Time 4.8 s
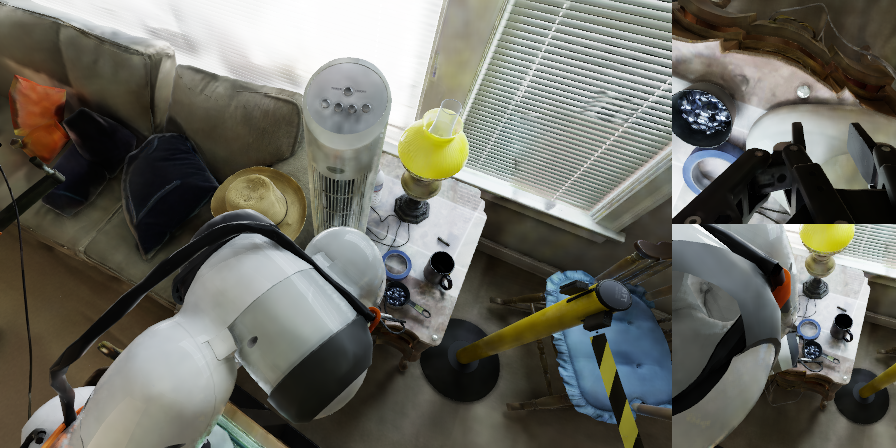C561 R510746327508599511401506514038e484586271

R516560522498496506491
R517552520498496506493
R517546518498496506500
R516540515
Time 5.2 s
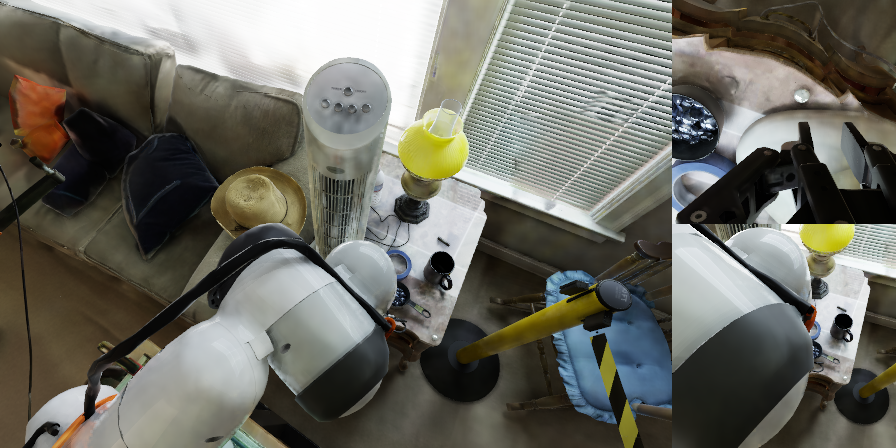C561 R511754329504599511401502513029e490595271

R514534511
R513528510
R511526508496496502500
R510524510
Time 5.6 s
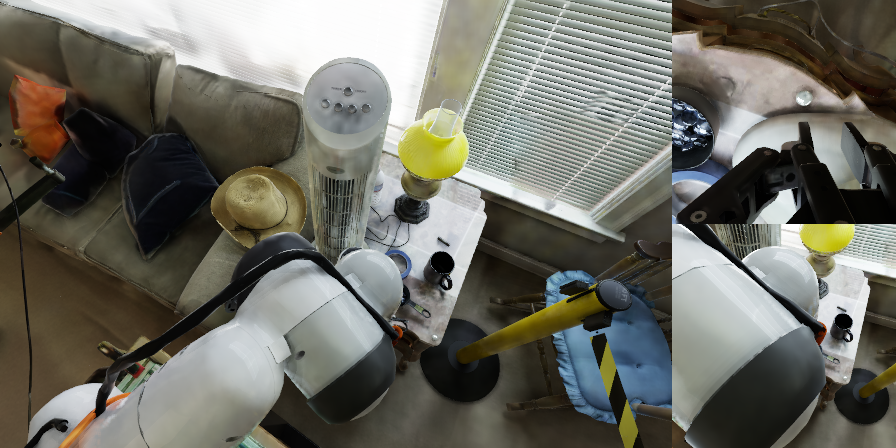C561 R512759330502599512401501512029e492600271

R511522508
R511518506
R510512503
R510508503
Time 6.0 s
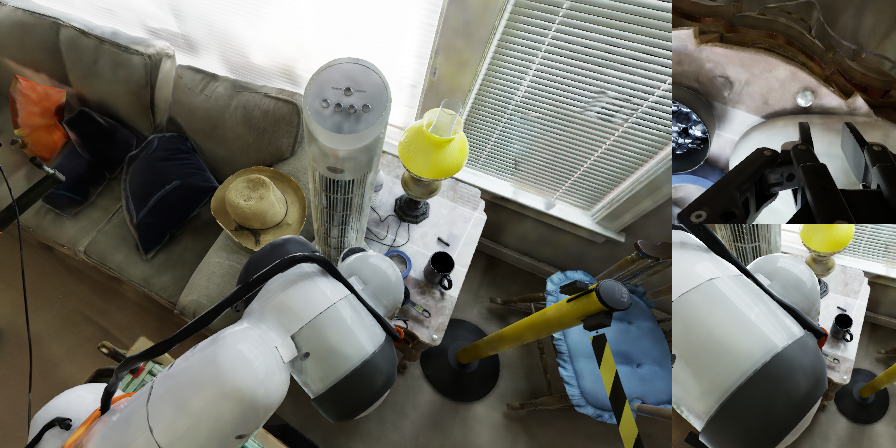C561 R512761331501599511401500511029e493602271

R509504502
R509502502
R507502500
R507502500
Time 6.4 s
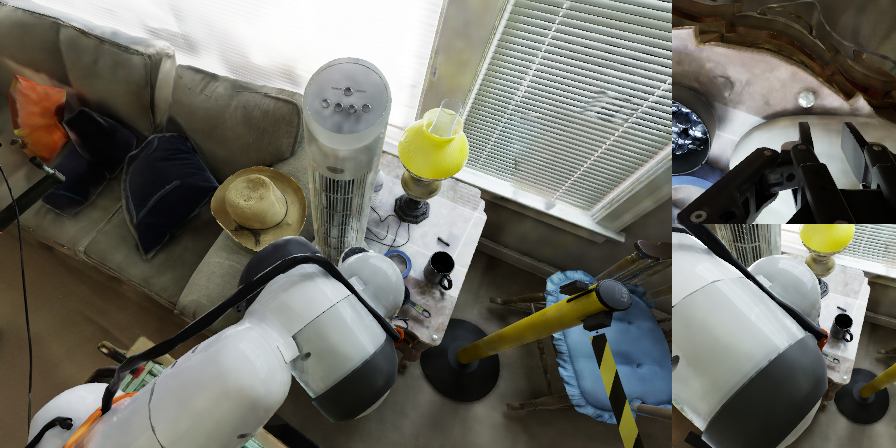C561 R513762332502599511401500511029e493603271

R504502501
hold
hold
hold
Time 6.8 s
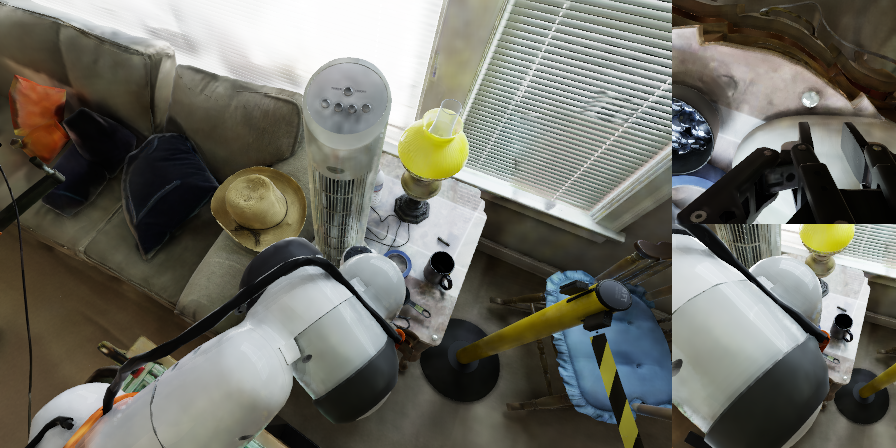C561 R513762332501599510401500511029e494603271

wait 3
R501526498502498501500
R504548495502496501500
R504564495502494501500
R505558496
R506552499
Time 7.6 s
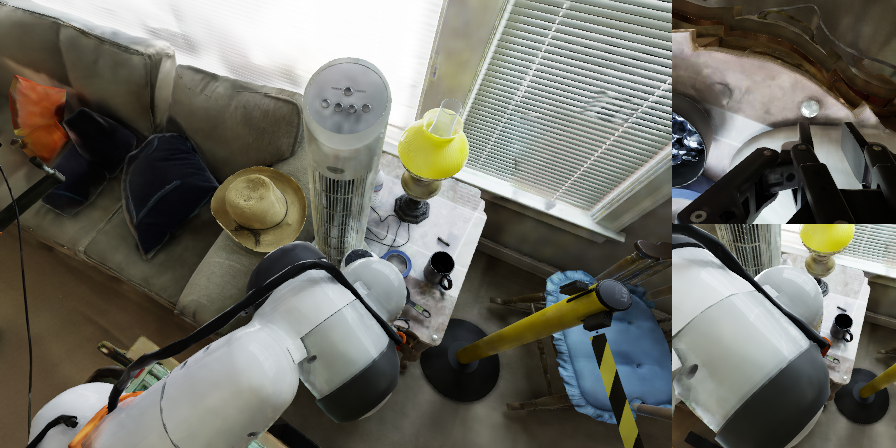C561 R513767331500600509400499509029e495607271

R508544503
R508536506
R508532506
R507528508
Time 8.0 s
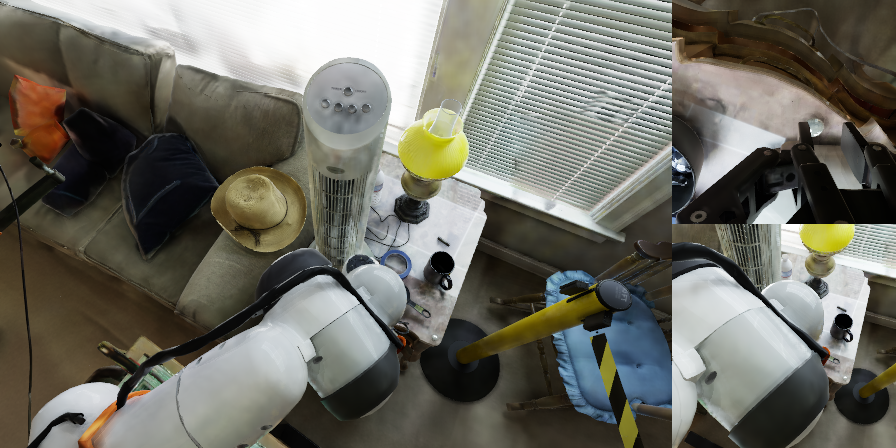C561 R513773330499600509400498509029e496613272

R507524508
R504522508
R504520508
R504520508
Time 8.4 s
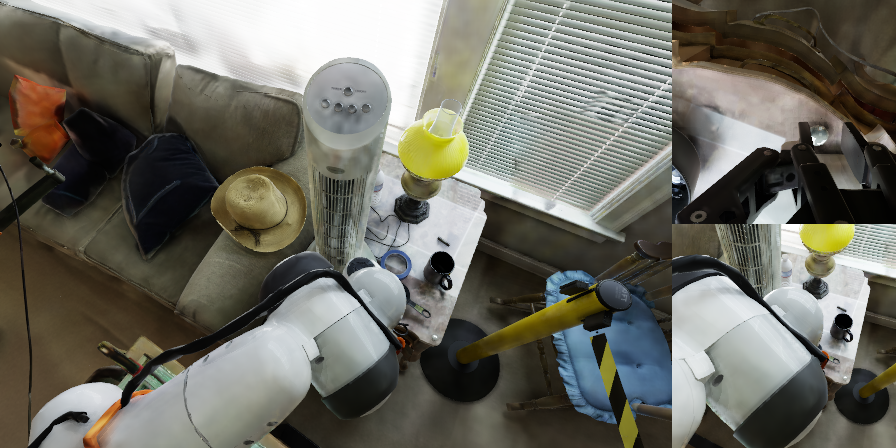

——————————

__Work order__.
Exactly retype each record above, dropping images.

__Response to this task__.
Time 4.8 s
C561 R510746327508599511401506514038e484586271

R516560522498496506491
R517552520498496506493
R517546518498496506500
R516540515
Time 5.2 s
C561 R511754329504599511401502513029e490595271

R514534511
R513528510
R511526508496496502500
R510524510
Time 5.6 s
C561 R512759330502599512401501512029e492600271

R511522508
R511518506
R510512503
R510508503
Time 6.0 s
C561 R512761331501599511401500511029e493602271

R509504502
R509502502
R507502500
R507502500
Time 6.4 s
C561 R513762332502599511401500511029e493603271

R504502501
hold
hold
hold
Time 6.8 s
C561 R513762332501599510401500511029e494603271

wait 3
R501526498502498501500
R504548495502496501500
R504564495502494501500
R505558496
R506552499
Time 7.6 s
C561 R513767331500600509400499509029e495607271

R508544503
R508536506
R508532506
R507528508
Time 8.0 s
C561 R513773330499600509400498509029e496613272

R507524508
R504522508
R504520508
R504520508
Time 8.4 s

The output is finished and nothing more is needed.